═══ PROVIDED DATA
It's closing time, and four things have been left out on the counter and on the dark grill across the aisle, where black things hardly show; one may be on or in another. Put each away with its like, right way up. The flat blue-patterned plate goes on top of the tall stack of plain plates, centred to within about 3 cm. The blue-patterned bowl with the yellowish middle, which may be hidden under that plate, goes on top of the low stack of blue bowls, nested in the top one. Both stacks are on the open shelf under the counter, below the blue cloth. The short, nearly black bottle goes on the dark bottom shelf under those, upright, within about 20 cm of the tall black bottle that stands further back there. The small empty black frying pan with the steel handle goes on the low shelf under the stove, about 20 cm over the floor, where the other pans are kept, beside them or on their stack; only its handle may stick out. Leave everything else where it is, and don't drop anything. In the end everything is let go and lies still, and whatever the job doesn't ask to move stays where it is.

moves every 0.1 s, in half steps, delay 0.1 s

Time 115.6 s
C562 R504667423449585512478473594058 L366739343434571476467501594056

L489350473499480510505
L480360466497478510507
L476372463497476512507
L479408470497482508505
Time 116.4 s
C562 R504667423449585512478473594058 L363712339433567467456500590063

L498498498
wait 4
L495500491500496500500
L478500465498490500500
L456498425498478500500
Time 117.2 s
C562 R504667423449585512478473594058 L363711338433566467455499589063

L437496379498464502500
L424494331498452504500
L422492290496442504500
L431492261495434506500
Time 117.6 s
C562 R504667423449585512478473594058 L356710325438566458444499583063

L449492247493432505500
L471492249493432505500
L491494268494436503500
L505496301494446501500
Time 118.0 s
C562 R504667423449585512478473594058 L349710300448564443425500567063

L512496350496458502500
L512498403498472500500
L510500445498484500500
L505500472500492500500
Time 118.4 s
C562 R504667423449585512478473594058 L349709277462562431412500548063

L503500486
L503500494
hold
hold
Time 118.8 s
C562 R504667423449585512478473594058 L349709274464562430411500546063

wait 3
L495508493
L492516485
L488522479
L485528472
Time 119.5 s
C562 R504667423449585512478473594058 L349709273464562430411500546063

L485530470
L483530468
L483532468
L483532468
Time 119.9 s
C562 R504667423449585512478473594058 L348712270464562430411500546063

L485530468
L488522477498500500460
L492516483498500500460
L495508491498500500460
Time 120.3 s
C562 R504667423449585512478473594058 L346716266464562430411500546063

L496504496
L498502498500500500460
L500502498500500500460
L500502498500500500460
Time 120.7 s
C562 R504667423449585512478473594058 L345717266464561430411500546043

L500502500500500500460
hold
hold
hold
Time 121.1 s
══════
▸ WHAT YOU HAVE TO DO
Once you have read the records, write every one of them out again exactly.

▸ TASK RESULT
It's closing time, and four things have been left out on the counter and on the dark grill across the aisle, where black things hardly show; one may be on or in another. Put each away with its like, right way up. The flat blue-patterned plate goes on top of the tall stack of plain plates, centred to within about 3 cm. The blue-patterned bowl with the yellowish middle, which may be hidden under that plate, goes on top of the low stack of blue bowls, nested in the top one. Both stacks are on the open shelf under the counter, below the blue cloth. The short, nearly black bottle goes on the dark bottom shelf under those, upright, within about 20 cm of the tall black bottle that stands further back there. The small empty black frying pan with the steel handle goes on the low shelf under the stove, about 20 cm over the floor, where the other pans are kept, beside them or on their stack; only its handle may stick out. Leave everything else where it is, and don't drop anything. In the end everything is let go and lies still, and whatever the job doesn't ask to move stays where it is.

moves every 0.1 s, in half steps, delay 0.1 s

Time 115.6 s
C562 R504667423449585512478473594058 L366739343434571476467501594056

L489350473499480510505
L480360466497478510507
L476372463497476512507
L479408470497482508505
Time 116.4 s
C562 R504667423449585512478473594058 L363712339433567467456500590063

L498498498
wait 4
L495500491500496500500
L478500465498490500500
L456498425498478500500
Time 117.2 s
C562 R504667423449585512478473594058 L363711338433566467455499589063

L437496379498464502500
L424494331498452504500
L422492290496442504500
L431492261495434506500
Time 117.6 s
C562 R504667423449585512478473594058 L356710325438566458444499583063

L449492247493432505500
L471492249493432505500
L491494268494436503500
L505496301494446501500
Time 118.0 s
C562 R504667423449585512478473594058 L349710300448564443425500567063

L512496350496458502500
L512498403498472500500
L510500445498484500500
L505500472500492500500
Time 118.4 s
C562 R504667423449585512478473594058 L349709277462562431412500548063

L503500486
L503500494
hold
hold
Time 118.8 s
C562 R504667423449585512478473594058 L349709274464562430411500546063

wait 3
L495508493
L492516485
L488522479
L485528472
Time 119.5 s
C562 R504667423449585512478473594058 L349709273464562430411500546063

L485530470
L483530468
L483532468
L483532468
Time 119.9 s
C562 R504667423449585512478473594058 L348712270464562430411500546063

L485530468
L488522477498500500460
L492516483498500500460
L495508491498500500460
Time 120.3 s
C562 R504667423449585512478473594058 L346716266464562430411500546063

L496504496
L498502498500500500460
L500502498500500500460
L500502498500500500460
Time 120.7 s
C562 R504667423449585512478473594058 L345717266464561430411500546043

L500502500500500500460
hold
hold
hold
Time 121.1 s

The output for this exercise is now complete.